PET imaging and analysis procedure
All [18F]FDOPA PET/CT scans were performed from the top of the skull through mid-thigh 60 ± 6 min after intravenous administration of a standard dose of approximately 200 MBq [18F]FDOPA on a Biograph mCT camera (Siemens Medical Systems, Knoxville, TN, USA). All patients fasted for 6 h and were allowed to continue medication. All subjects were pretreated with 2.0 mg/kg of carbidopa orally with a maximum of 150 mg. The acquisition was performed in seven bed positions of 2 min emission time for patients between 60 and 90 kg. Patients with a bodyweight less than 60 kg and more than 90 kg body weight were scanned with 1 min and 3 min per bed position, respectively.

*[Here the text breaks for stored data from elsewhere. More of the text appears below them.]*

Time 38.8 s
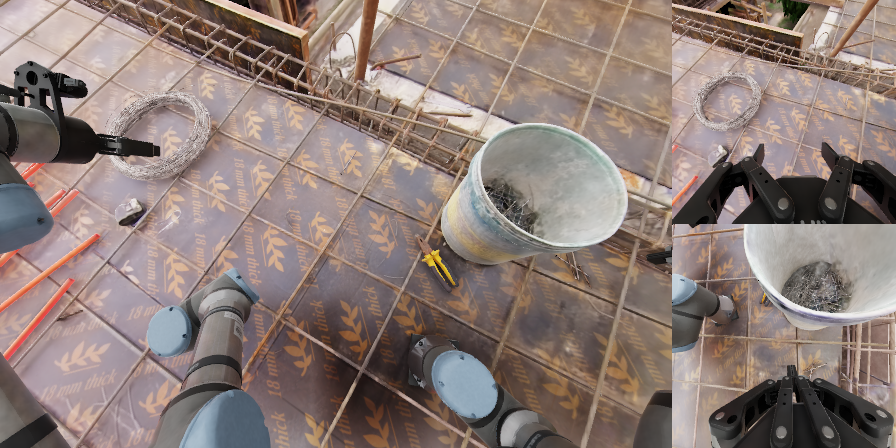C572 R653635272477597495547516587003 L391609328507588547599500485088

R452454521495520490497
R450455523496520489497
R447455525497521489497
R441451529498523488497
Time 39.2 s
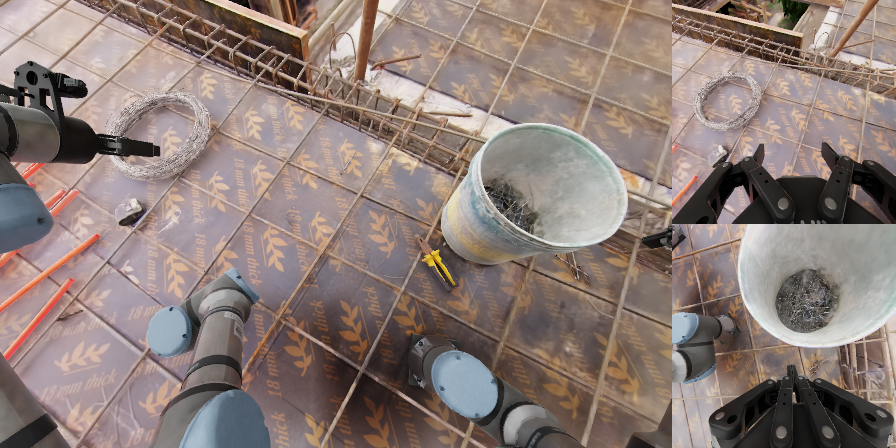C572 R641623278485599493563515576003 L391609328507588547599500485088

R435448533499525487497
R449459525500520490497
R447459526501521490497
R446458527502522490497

Raw data were reconstructed according to guideline-based standardized NEDPAS or EARL algorithms for SUV calculations [7]. The uptake of [18F]FDOPA in target and background lesions was measured using manually drawn spherical volumes of interests (VOIs) on EARL reconstructed PET images, using Siemens Syngo.via software version VB10. Tumor lesions were defined as visual uptake higher than the background (bloodpool) and not due to a known physiological uptake pattern of [18F]FDOPA. [18F]FDOPA uptake in tumor lesions was expressed as maximum SUV (SUVmax). SUVmean values were obtained for the following background organs: striatum, heart, thoracic aorta, liver, gallbladder, pancreas (divided in head, body and tail because of considerable physiological variation in these regions), kidneys, and adrenal glands. Scans were divided into two categories based on the use of a low molar activity ligand ([18F]FDOPA-L) or a high molar activity ligand ([18F]FDOPA-H).
Statistics
Group comparisons between [18F]FDOPA-L and [18F]FDOPA-H in background regions and tumor lesions were performed using Wilcoxon Signed-Rank tests (p < 0.05 considered significant for tumors, p < 0.004 in organs after correcting for multiple comparisons (0.05/12)). When comparing tumors, the same tumor was measured at baseline and follow-up. The effect size r was calculated for each comparison using Rosenthal’s formula. In the Wilcoxon Signed-Rank test, negative ranks indicate an increase in SUV from [18F]DOPA-L to [18F]FDOPA-H, whereas positive ranks indicate a decrease from [18F]FDOPA-H to [18F]FDOPA-L. Independent sample t tests were used for group comparisons in injected activity and mass, with p < 0.05 considered significant. For statistical analysis, SPSS was used (IBM Corp. Released 2015. IBM SPSS Statistics for Windows, Version 23.0. Armonk, NY: IBM Corp).